Geoff… that is a rationalization… an excuse…
Don’t offer something that you cannot/do not or will not support… it just pisses off your users
It would have been one thing if you had clearly stated that such a limitation existing in your advertising materials, but you didn’t…
“build from any platform to any platform”
is not the same as
“built from any platform to any platform except for those combinations where you can’t”
This attiude is one of the reasons I have suspended by Xojo subscriptions
For over 2 decades we have compiled from any platform to any platform (with the exception of iOS which is an Apple limitation not a Xojo one). We see the issue with compiling 64 bit apps for macOS from Windows or Linux as a temporary situation. FWIW, we get few if any complaints about this in customer service so while this is a problem we are working to solve, it’s not one that appears to be negatively impacting many users. It’s ranking for example in Feedback is “None”.
To be fair to Garry and Geoff’s points: It was amazing and great that Xojo built “from any platform for any platform” for 20 years–and that’s a huge part of what got me into it in the first place almost that long ago–but it’s also reasonable that growth in the number of platforms (iOS, 64-bit variations, etc.) makes it impractical to maintain that level of cross-functionality.
Another example that I don’t think anyone is actively complaining about is that the iOS platform is unable to run the IDE to build for ANY platform at all. Is anyone upset about that (as cool as it might be)? With Apple rumored to be releasing an iOS-compatible IDE it might become more relevant in the future, but not for now (at least, not to me–YMMV).

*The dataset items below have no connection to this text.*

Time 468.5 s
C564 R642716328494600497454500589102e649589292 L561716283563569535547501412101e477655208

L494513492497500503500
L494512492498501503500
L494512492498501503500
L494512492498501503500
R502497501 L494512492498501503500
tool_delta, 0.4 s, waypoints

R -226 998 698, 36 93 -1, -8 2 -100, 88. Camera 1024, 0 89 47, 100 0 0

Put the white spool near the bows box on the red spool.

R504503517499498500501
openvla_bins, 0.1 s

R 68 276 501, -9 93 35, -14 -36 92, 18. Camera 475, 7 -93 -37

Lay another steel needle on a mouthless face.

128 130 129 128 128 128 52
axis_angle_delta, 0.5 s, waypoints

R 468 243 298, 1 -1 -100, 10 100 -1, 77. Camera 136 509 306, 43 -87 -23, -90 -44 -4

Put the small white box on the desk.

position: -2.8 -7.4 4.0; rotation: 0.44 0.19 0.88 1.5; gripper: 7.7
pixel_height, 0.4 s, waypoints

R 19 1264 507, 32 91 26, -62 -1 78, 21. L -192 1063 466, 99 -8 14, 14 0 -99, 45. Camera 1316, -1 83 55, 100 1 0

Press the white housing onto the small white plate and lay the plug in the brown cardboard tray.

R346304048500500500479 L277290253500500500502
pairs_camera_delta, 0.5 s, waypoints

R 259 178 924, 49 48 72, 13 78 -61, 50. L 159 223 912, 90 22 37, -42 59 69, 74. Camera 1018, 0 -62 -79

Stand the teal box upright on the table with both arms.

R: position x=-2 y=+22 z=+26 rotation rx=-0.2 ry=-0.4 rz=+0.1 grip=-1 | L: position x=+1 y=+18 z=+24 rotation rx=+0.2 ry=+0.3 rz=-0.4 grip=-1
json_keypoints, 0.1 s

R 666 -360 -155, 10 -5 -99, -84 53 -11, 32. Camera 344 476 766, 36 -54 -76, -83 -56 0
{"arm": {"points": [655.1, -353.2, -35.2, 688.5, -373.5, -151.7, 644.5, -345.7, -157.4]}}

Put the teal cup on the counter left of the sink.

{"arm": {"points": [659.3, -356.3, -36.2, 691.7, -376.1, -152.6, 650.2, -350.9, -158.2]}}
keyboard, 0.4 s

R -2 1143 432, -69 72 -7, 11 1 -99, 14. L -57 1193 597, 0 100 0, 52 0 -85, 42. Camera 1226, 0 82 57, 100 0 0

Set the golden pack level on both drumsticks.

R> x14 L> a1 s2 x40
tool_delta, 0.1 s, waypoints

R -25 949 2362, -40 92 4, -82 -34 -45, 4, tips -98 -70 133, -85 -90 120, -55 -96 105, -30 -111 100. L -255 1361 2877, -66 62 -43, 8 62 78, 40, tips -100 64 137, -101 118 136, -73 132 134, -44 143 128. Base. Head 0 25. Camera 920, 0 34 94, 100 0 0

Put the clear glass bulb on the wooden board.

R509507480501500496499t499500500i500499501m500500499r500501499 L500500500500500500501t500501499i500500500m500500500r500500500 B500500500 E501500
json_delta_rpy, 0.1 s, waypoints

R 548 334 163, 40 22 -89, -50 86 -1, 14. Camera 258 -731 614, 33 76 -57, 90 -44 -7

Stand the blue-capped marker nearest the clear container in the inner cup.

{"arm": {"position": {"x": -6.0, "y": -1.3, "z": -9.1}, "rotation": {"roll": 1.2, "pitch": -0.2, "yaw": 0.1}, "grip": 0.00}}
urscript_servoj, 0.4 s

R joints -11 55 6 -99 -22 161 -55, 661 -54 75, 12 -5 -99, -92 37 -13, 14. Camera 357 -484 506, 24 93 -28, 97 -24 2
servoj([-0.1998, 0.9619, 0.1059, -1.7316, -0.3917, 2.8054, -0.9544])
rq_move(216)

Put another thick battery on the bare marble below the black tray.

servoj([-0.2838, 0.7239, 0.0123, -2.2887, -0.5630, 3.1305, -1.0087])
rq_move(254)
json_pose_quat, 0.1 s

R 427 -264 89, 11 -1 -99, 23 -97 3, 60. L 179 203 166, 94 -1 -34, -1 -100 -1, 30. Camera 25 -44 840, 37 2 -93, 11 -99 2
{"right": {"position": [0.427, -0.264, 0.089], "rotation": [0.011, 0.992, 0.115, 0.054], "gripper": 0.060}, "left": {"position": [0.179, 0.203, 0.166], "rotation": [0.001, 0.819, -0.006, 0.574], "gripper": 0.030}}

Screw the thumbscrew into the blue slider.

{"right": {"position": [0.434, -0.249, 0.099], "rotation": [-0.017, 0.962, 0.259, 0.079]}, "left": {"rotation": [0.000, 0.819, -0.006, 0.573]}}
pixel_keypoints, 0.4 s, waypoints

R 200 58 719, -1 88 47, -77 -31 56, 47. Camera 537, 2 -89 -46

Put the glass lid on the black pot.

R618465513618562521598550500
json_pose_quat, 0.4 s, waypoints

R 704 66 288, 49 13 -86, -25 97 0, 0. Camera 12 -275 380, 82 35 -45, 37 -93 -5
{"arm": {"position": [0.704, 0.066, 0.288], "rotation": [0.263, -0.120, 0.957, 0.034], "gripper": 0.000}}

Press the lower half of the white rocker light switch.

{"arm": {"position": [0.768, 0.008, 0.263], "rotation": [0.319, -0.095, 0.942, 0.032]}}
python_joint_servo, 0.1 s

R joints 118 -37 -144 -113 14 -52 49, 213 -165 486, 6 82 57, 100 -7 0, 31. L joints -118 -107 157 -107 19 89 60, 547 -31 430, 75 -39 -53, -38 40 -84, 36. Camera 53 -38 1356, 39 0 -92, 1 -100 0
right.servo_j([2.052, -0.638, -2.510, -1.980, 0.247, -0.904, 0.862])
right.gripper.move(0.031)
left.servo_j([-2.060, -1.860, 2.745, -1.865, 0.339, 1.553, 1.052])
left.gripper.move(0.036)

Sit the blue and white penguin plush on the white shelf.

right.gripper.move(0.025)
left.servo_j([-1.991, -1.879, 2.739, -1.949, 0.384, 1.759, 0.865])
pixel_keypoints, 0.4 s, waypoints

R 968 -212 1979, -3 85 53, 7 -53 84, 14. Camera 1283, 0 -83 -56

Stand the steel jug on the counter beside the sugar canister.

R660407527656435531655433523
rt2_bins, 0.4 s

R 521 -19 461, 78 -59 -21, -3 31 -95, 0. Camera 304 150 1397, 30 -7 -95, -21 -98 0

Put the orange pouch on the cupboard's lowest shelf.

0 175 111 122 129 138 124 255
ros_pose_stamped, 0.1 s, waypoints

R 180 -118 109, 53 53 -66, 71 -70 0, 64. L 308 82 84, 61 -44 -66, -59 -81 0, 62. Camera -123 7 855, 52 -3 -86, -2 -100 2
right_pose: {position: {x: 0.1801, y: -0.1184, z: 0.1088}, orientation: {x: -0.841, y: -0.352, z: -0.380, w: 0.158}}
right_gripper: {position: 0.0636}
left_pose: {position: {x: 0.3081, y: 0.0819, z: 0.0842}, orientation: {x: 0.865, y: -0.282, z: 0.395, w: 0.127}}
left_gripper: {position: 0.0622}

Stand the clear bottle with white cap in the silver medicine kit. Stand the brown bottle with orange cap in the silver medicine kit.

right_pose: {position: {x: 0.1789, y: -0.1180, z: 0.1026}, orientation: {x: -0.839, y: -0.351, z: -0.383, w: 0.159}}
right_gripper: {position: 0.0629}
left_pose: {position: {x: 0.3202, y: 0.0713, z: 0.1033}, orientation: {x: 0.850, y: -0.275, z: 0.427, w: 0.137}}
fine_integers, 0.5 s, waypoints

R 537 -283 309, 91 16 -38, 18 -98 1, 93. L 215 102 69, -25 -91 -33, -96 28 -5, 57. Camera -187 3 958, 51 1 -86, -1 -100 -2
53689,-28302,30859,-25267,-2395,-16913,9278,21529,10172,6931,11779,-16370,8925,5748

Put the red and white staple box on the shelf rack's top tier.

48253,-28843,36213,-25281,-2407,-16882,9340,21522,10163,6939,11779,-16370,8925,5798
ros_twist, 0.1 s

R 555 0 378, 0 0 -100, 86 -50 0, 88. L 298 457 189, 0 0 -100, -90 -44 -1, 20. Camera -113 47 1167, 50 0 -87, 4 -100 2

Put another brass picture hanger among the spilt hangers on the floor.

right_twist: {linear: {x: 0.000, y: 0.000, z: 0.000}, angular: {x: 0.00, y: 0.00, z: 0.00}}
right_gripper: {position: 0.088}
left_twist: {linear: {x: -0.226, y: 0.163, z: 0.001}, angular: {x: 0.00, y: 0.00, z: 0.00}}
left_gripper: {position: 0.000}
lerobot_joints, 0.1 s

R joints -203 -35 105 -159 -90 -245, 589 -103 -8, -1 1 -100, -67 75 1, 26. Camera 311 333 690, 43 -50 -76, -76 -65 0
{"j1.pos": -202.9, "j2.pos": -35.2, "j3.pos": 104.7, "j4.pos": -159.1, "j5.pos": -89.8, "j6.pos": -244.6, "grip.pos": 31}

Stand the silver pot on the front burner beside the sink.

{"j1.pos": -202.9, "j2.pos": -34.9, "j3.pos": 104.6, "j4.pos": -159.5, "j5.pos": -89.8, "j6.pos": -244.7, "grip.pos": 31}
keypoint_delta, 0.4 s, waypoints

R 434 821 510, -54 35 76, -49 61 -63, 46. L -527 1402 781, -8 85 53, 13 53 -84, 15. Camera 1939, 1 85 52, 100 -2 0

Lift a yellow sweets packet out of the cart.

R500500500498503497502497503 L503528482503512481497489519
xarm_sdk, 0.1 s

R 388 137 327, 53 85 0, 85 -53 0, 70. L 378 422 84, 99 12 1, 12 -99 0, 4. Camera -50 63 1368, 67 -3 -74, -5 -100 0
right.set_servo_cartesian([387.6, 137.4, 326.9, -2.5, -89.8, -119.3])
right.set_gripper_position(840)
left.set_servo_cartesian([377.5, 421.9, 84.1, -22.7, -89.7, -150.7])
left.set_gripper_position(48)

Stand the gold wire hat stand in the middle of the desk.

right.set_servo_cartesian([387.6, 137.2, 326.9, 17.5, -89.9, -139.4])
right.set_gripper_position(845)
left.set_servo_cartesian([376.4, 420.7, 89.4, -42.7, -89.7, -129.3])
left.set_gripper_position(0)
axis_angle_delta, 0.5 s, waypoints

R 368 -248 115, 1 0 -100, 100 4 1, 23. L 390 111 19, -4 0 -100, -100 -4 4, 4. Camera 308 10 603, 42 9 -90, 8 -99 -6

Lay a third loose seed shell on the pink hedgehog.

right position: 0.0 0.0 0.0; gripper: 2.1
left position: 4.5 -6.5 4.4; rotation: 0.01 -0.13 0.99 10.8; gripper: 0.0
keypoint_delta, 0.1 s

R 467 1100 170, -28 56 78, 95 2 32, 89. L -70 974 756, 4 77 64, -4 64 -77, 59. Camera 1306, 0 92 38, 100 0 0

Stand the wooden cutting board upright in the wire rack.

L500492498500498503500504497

I don’t think it’s reasonable to expect Xojo (or ANY multi-plaform solution supporting more than a few platforms) to support every possible combination. Some Xojo platforms are build-targets only, some can build for a number of other platforms, and if I’m not mistaken, one platform can build for any of the targets.
I’d rather have Xojo support more platforms in various combinations than fewer platforms with the ability to “build for any from any.”
All that said, the marketing/specs/docs should reflect the reality and prominently, easily show the combinations in a simple grid of all platforms and which can be used to build for which.